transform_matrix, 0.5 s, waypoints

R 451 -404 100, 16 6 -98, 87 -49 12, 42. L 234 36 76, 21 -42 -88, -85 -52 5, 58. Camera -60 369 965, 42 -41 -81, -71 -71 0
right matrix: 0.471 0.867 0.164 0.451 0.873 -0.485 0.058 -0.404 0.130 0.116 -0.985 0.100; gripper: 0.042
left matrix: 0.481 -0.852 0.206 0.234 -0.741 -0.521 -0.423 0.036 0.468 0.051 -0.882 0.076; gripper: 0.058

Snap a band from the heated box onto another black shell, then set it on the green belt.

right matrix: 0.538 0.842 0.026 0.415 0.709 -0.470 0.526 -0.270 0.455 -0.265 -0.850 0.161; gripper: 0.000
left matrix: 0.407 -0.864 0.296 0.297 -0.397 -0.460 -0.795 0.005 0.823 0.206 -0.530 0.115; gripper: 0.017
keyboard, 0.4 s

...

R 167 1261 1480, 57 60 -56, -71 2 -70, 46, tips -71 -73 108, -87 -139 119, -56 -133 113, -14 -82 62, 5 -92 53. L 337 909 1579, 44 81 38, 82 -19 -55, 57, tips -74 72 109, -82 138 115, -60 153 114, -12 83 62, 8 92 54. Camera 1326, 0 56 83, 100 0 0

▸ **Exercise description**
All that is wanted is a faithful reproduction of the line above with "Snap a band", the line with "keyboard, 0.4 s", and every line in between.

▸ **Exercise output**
Snap a band from the heated box onto another black shell, then set it on the green belt.

right matrix: 0.538 0.842 0.026 0.415 0.709 -0.470 0.526 -0.270 0.455 -0.265 -0.850 0.161; gripper: 0.000
left matrix: 0.407 -0.864 0.296 0.297 -0.397 -0.460 -0.795 0.005 0.823 0.206 -0.530 0.115; gripper: 0.017
keyboard, 0.4 s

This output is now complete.